As well as all the database locking (possibly suggesting slow I/O), the time its taking is way too long, its taking 20s from “Creating container” to “Created container”.

This would be enough time (>10s) for the websocket listener to give up and close, causing the error you see.

And in your most recent log file:

t=2021-12-09T20:55:13+0100 lvl=info msg="Creating container" ephemeral=false instance=lxd-move-of-8ab127d5-46d7-4501-95e0-706e29e41678 instanceType=container project=default
t=2021-12-09T20:55:28+0100 lvl=info msg="Created container" ephemeral=false instance=lxd-move-of-8ab127d5-46d7-4501-95e0-706e29e41678 instanceType=container project=default

Again, over 10s, but no DB retries this time.
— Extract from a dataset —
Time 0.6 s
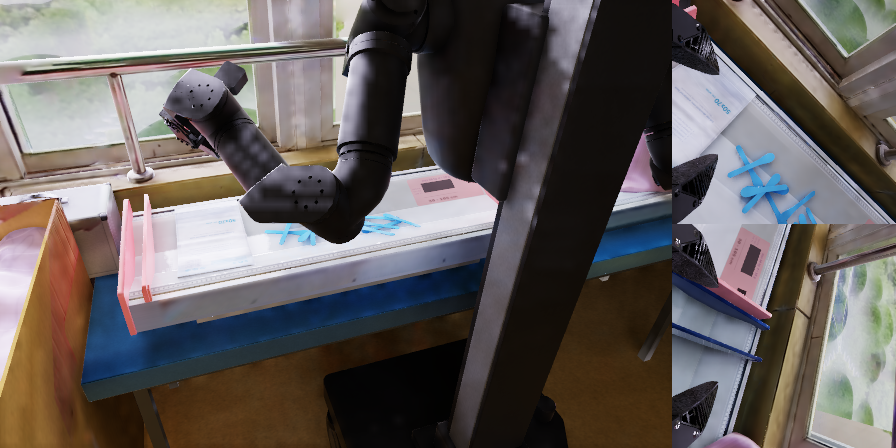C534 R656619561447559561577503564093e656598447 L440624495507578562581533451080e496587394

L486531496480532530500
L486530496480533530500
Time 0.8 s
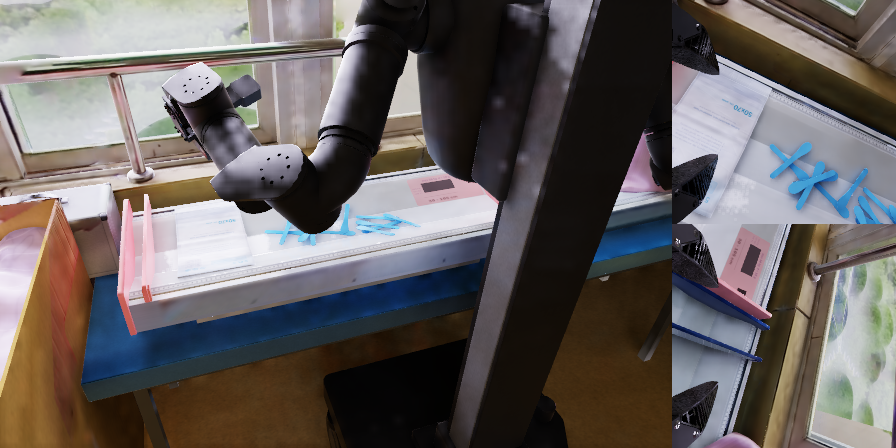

Something is making that creation process (which is just adding DB records) take a long time, this is before the migration has even started.

See https://github.com/lxc/lxd/blob/22d06e2b23d7f653264861c271b75f46a627d5a7/lxd/instances_post.go#L315-L323

So I would check first the load situation on the cluster leader and on the target server, as well as any packet loss or rate limiting that may be going on between leader and target server that might slow down queries.